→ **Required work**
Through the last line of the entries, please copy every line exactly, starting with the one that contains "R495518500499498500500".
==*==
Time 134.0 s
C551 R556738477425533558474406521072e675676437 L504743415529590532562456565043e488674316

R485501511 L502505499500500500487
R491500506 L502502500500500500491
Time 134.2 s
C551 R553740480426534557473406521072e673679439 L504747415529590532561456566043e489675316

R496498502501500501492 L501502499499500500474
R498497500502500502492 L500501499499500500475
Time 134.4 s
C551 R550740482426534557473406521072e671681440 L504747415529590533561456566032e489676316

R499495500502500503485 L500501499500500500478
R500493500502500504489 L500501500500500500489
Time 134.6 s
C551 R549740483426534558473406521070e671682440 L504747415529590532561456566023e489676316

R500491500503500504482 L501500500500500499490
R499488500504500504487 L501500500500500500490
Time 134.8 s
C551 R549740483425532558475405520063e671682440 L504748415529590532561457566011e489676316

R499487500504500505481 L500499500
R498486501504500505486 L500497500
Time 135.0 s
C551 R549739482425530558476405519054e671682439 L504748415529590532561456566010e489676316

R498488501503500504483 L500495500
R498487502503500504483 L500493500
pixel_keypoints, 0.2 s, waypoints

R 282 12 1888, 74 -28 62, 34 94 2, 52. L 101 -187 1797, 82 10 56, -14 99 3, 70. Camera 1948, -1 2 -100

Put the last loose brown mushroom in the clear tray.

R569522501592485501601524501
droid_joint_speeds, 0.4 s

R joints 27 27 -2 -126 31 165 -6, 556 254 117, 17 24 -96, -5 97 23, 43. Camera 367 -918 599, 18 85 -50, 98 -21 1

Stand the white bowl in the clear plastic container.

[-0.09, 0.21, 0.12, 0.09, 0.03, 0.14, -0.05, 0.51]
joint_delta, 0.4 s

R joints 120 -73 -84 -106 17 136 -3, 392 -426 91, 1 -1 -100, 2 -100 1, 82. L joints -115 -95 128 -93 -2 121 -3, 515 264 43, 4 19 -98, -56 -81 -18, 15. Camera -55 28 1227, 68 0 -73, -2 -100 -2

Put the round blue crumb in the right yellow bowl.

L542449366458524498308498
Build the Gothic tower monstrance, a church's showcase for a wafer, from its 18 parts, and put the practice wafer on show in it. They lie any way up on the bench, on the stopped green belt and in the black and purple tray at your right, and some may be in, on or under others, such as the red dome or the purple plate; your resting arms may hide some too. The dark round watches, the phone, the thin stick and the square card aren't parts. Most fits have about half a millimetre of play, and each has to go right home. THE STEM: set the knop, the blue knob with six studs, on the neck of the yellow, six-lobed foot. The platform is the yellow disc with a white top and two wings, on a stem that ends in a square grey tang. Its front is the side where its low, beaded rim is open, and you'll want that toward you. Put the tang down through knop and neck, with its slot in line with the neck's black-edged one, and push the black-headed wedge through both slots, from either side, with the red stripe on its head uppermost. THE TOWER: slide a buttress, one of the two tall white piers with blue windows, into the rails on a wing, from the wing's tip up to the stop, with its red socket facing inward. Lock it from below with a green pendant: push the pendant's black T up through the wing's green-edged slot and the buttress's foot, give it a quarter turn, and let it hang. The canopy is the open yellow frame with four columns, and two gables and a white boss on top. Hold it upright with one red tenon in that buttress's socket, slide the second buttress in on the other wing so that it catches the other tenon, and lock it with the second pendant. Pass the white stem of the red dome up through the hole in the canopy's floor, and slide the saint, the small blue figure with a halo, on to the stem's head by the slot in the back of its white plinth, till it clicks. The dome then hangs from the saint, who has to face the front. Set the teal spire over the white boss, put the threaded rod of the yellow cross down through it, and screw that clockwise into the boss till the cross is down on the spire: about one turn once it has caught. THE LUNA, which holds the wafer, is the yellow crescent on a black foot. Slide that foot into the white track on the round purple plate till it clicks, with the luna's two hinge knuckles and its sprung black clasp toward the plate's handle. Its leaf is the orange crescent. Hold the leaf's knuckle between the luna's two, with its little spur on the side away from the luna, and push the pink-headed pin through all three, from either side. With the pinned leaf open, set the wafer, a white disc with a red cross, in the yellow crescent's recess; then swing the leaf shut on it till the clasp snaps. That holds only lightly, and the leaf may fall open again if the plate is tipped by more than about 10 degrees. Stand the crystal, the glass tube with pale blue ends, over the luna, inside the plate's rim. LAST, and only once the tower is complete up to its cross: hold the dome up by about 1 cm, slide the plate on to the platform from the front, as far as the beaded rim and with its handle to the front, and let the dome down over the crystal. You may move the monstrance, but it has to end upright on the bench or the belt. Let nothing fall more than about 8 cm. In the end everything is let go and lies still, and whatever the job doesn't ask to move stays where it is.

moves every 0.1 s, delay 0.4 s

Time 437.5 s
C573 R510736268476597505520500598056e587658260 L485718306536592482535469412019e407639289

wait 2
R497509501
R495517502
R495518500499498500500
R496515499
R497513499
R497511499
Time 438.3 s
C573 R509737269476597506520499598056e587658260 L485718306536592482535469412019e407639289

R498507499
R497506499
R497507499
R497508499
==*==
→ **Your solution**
R495518500499498500500
R496515499
R497513499
R497511499
Time 438.3 s
C573 R509737269476597506520499598056e587658260 L485718306536592482535469412019e407639289

R498507499
R497506499
R497507499
R497508499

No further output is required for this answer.